Mr. Appleton and Sol can bring them on.” He turned in his saddle
and swept the group with keen eye. “Who’s with us? You’ll want your
aide, of course. All right, Major Dunn. Then I’ll take my own aide.
Come along, Terry. Gentlemen, we’ll have fresh water waiting for
you, when you catch us.”
Weaving among the outcrops of red and gray rock, and the clumps
of silent sage, while the gravel crunched under hoof and the sun
beat hotly above, they four rode for an hour, leaving the cavalry and
wagon train farther and farther behind. Every draw was dry. General
Rawlins began to droop in his seat. He was not strong—had
consumption; but he was plucky, for he was a soldier.
“I think we’ll do better to spread out,” General Dodge finally directed.
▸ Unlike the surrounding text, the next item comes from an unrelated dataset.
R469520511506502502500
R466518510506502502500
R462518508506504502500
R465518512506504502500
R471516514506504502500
“Four abreast. But each of us must halt on the top of every ridge and
swell, until the others are in sight. We can’t exercise too much care,
in this kind of a country.”
They rode for still an hour, into the west. The Browne survey had
been through here—Terry himself saw the trails, here and there, and
the flags and stakes; but pretty soon he lost them. His course, on the
right of the searching line, took him where the only traces of life were
the jack-rabbits.
Then, dipping down into another of the gravelly draws, he noticed a
narrow trail swinging through the middle of it. His tired horse pricked
its ears, and quickened its pace. A coyote trail, this—yes, marked by
antelope hoofs, too; evidently going somewhere. An antelope trail
usually led to water, if followed far enough. If the water happened to
be near—then, hurrah! It would be great luck for a boy to find water
when General Dodge, the explorer, and General Rawlins, chief-of-
staff of the United States Army, both were looking for it. So Terry
hopefully pressed forward, in the narrow antelope trail.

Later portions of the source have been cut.